Why only benign data for training?

The attacks.json file contains around 300.000 events, the vast majority of which are SYN flood packets. Training on that data would teach the model that DoS floods are normal. By training exclusively on the 240 benign events, the model learns what legitimate traffic looks like; everything else becomes suspect.


attacks.json

Property Value
Purpose Evaluate the trained model
Events ~300.000 records
Source Lab traffic during simulated attacks
Attacks TCP SYN flood (DoS), port scan (nmap), SSH brute force (hydra), Slowloris DoS, SMTP recon and relay abuse

The dominant event type is flow, representing the individual TCP connections generated by the SYN flood. The smaller portion: DNS, HTTP, SMTP, SSH, TLS, fileinfo events; corresponds to the other attack types.

Attack Event Breakdown

Event type Count Origin
flow 300.000 SYN flood DoS (hping3)
dns 100 Port scan / general DNS activity
http 50 Port scan / HTTP requests
fileinfo 50 File transfer events
anomaly 25 Protocol anomalies (Suricata)
ssh 25 SSH brute force (hydra)
smtp 15 SMTP reconnaissance
tls 5 TLS events

Data Origin

Both datasets were collected from the logwatch node inside the Containerlab topology. Suricata inspects all mirrored traffic and writes structured JSON events to:

/var/log/suricata/eve.json

The files were extracted manually from the container after running the respective traffic generation scripts:

  • [-] Dataset generation | Attacks only - Uses some of the attack scripts found in scripts/attacks/.
  • [+] Dataset generation | Benign traffic only - Normal lab activity (benign browsing, DNS queries, mail).

Event Format

Suricata writes one JSON object per line (JSON Lines format). Each event always contains a set of common fields, and then additional nested fields depending on the event type.

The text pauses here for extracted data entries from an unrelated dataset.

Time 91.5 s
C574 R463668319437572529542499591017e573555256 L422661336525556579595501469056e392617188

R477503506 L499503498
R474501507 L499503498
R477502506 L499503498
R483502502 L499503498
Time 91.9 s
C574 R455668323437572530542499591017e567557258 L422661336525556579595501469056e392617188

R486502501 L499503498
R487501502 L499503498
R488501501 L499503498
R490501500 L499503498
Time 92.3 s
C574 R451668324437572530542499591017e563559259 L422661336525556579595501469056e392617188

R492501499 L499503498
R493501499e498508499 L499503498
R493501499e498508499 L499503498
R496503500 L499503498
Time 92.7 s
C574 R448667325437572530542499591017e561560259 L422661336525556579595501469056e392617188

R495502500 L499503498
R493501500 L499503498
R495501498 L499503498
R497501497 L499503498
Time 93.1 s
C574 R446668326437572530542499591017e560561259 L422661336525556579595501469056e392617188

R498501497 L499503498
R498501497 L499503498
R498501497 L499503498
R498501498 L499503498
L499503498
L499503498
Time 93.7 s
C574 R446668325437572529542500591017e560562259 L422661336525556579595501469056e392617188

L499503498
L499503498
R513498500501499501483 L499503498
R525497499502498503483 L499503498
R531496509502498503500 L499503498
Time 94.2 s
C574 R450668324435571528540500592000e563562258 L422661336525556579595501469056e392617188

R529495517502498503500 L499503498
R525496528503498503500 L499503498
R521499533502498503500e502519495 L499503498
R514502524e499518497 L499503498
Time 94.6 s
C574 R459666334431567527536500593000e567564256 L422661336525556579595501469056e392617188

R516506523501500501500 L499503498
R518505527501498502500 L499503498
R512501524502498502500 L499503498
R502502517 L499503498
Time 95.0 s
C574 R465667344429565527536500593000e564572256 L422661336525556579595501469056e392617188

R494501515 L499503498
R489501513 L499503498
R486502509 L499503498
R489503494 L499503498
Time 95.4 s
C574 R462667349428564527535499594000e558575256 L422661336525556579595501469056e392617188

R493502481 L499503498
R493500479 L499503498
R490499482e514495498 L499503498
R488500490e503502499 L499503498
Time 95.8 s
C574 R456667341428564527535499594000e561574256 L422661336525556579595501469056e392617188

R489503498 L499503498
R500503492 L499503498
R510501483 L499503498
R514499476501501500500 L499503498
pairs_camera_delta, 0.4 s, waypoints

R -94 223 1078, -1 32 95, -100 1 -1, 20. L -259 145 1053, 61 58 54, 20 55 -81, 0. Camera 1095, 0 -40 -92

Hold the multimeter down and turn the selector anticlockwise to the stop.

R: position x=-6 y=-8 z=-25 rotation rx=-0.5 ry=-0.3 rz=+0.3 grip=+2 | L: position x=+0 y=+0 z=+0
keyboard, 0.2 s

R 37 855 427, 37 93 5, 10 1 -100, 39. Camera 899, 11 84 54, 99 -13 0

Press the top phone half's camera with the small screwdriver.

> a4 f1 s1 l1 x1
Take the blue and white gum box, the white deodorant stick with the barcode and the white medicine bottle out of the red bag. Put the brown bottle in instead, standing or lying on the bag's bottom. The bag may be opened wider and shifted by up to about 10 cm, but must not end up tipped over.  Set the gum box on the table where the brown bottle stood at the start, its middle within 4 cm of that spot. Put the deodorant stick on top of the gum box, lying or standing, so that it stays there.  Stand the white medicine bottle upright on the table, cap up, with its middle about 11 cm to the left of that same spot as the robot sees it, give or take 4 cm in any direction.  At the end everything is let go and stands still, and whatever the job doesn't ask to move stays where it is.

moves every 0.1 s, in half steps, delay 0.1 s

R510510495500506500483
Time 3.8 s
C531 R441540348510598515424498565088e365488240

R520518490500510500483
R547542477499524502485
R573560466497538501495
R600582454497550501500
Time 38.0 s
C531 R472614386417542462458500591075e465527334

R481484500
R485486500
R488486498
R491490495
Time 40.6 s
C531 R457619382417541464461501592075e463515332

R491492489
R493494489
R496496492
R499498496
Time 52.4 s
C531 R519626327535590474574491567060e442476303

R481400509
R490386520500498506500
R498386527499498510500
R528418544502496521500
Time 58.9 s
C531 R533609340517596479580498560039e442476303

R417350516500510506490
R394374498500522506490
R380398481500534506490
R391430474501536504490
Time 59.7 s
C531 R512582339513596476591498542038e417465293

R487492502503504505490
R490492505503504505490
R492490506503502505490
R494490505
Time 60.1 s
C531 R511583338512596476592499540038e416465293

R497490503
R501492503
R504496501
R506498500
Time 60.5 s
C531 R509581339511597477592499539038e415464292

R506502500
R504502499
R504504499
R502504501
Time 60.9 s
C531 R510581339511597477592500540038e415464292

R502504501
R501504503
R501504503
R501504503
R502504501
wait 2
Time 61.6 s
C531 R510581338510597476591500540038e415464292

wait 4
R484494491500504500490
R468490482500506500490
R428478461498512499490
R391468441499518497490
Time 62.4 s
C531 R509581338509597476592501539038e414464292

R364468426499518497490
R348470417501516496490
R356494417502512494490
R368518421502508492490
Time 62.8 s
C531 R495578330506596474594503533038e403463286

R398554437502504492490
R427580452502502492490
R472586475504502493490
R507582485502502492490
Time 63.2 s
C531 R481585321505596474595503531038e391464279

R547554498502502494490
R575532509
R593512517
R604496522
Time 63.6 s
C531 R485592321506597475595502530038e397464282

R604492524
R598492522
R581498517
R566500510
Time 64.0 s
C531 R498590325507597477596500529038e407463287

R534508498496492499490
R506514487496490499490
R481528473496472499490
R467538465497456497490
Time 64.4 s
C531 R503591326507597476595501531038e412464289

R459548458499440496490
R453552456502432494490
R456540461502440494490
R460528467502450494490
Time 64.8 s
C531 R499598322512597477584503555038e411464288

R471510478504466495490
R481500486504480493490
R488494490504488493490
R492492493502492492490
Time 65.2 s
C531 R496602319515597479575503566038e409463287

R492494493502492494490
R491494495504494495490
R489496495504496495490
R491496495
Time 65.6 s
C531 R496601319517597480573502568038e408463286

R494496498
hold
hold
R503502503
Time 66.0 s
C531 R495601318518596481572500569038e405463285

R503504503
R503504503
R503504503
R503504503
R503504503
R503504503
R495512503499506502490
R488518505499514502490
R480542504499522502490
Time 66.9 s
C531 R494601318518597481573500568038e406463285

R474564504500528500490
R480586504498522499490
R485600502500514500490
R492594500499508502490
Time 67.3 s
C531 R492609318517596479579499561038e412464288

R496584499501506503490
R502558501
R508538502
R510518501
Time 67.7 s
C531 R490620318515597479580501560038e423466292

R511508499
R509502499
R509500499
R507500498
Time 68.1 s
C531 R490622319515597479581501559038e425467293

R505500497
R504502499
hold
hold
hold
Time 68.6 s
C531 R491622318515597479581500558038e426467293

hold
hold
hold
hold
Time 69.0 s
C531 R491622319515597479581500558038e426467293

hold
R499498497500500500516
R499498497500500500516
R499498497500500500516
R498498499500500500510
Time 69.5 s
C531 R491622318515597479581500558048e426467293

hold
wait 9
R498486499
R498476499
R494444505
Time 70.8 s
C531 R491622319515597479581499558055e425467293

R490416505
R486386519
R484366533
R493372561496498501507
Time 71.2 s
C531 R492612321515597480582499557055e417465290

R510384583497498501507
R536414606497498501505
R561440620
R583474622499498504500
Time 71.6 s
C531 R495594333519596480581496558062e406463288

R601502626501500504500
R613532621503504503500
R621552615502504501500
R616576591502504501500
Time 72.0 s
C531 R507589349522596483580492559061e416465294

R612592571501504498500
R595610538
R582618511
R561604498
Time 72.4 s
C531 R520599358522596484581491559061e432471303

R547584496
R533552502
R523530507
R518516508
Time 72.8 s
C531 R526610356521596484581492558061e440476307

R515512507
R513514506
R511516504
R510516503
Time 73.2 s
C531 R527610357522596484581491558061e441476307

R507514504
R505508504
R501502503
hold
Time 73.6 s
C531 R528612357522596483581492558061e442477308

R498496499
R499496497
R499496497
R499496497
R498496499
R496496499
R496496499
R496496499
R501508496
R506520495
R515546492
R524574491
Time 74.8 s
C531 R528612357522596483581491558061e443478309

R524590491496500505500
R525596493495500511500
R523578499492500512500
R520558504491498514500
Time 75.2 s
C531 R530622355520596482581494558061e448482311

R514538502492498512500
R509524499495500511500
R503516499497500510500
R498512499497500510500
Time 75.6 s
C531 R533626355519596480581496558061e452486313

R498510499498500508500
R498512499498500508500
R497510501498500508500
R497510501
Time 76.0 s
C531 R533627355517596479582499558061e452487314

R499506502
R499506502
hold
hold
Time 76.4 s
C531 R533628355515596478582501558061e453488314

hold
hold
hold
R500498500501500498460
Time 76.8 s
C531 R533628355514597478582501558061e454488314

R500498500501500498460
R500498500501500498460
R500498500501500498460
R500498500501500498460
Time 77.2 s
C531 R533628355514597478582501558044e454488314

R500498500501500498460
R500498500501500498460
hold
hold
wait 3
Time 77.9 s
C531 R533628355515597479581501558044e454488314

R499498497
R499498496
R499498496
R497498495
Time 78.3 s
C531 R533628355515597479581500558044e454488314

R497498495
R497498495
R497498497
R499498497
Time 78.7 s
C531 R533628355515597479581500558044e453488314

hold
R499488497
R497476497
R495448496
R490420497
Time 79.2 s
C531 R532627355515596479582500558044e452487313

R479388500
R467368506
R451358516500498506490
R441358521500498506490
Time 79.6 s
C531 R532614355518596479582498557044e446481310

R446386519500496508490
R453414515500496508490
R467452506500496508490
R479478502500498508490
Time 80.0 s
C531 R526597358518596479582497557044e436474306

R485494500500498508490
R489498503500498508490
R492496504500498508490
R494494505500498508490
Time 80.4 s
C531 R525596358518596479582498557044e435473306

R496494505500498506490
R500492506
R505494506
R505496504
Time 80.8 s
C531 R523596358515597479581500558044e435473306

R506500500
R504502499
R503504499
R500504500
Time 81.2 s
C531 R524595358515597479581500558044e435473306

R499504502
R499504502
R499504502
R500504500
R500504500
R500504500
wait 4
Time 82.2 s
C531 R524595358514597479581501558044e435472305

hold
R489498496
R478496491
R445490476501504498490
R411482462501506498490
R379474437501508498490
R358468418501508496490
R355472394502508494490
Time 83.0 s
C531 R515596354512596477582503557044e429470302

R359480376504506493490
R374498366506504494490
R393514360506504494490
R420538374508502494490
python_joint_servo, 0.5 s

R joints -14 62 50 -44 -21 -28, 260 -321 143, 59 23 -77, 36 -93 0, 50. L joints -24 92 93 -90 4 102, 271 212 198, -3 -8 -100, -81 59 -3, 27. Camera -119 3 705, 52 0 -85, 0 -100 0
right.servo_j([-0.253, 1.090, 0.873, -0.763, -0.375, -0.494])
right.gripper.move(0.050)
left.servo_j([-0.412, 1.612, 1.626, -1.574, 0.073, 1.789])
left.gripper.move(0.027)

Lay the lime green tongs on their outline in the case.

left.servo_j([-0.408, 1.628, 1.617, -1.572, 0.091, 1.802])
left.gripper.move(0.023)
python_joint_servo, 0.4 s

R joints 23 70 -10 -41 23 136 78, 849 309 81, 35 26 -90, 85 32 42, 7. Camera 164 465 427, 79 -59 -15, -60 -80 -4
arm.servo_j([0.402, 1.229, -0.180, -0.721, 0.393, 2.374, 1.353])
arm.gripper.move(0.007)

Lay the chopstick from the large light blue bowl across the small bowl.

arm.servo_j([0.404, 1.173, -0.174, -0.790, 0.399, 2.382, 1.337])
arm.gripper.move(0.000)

Example flow event (before processing):

{
   "timestamp":"2026-04-10T14:03:15.502440+0000",
   "flow_id":1099387108089453,
   "in_iface":"eth1",
   "event_type":"flow",
   "src_ip":"10.0.0.2",
   "src_port":38018,
   "dest_ip":"192.168.10.10",
   "dest_port":22,
   "proto":"TCP",
   "flow":{
      "pkts_toserver":2,
      "pkts_toclient":0,
      "bytes_toserver":128,
      "bytes_toclient":0,
      "start":"2026-04-10T13:58:36.548461+0000",
      "end":"2026-04-10T13:58:36.549139+0000",
      "age":0,
      "state":"new",
      "reason":"timeout",
      "alerted":false
   },
   "community_id":"1:T/hpCH2HdAaBxpHOZeIqbBSQwqo=",
   "tcp":{
      "tcp_flags":"06",
      "tcp_flags_ts":"06",
      "tcp_flags_tc":"00",
      "syn":true,
      "rst":true,
      "state":"syn_sent"
   }
}

After flattening (see Notebook – Step 1), the nested keys become flat column names: flow_pkts_toserver, flow_age, tcp_syn, etc. Fields that do not apply to a given event type become NaN and are later filled with 0.